Holding tightly to Ollie’s arm and leaving Brax at the backdoor, we walk through a maze of dark hallways toward the low humming sound of people talking. Each step requires immense concentration as a nuclear war rages inside me—fulfill my duty and save the world or do nothing and save myself. I’m in charge of my destiny. I get to make the choice but time is running out.

We reach a large square room lit by rows and rows of candles in tall brass holders, giving the space a flickering ghostly feeling. Several hundred celebrities and rich Londoners wander about the room looking at the monk’s odd, splotchy black-and-white paintings set on wooden easels in a spiral pattern in the center of the room. It feels as if I’m in a psychiatric hospital surrounded by flicking Rorschach tests.

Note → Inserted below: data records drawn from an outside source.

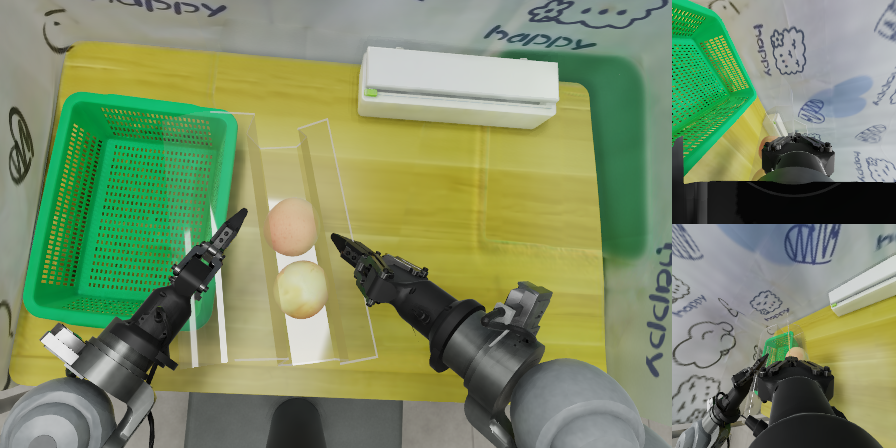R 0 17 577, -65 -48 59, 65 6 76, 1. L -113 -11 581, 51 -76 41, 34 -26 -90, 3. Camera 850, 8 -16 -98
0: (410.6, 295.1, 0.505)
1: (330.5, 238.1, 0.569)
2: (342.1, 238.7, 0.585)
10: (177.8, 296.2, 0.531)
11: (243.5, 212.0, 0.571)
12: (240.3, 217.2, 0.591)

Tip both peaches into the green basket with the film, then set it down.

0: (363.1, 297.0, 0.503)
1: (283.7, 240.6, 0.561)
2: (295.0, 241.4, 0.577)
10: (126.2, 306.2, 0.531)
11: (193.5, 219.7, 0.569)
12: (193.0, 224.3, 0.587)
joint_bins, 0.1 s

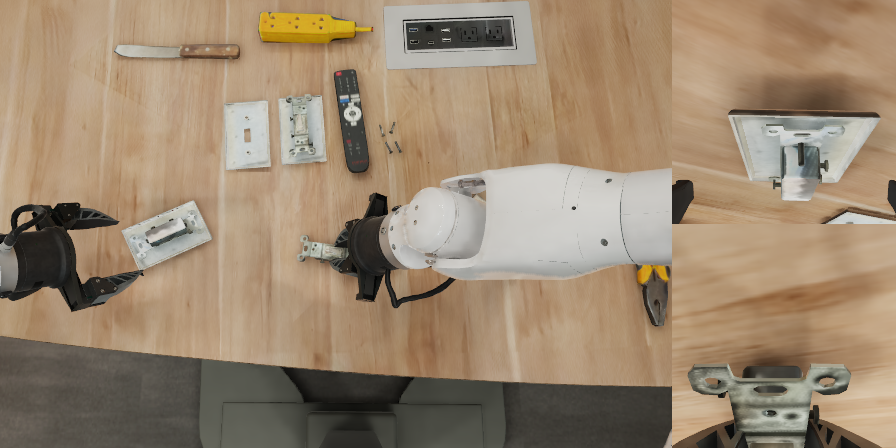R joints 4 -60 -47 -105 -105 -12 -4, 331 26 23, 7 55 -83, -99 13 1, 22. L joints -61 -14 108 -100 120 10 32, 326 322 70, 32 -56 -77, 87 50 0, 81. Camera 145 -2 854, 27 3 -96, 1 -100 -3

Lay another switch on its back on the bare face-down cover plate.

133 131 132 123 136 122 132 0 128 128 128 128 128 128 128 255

A waiter hands me a tall glass of red wine and Ollie and I make our rounds kissing cheeks and trading compliments. Everyone wants to touch us, but instead of feeling the normal thrill of being seen and desired, I feel dizzy and weak. If only they knew the truth about me. If they knew what my inaction would do to their country, they’d be spitting in my face and tearing out my hair. Am I really willing to destroy everything to be fakely admired and loved?

Dressed in a rich brown fur shawl, a large pudgy woman with bright red cheeks grabs my arm and smiles. She smells of fig pudding and I imagine she’s a duchess of something. The rim of her wineglass is covered in pale pink lipstick.

“The Queen’s funeral is likely to be the social event of the decade. It will be a who’s who of the entire world and I’ve already made a call to several designers to get on the list for a dress. You have to work quickly in these situations or you will be left looking like a fool. Do you have a designer in mind dear?”

Her grip on my arm is too tight. Ollie senses my discomfort and answers for me. With a wink he defuses the situation, leaving the woman laughing. Her touch lingers on my skin, burning slightly as Ollie guides me to the next painting. As we stand side-by-side I know I have to get out of here.

“Are you really okay?”

Ollie’s voice drips with pity and concern. I hate this. I wish there was a way to fulfill my destiny and keep him, but that’s not how it works. Once I complete my task, everyone I’ve ever met will forget about me and I’ll return to my childhood home outside of London. That includes Ollie. It’s how it’s always been and always will be. It’s the bargain made and the price I have to pay for the years I’ve spent in the spotlight.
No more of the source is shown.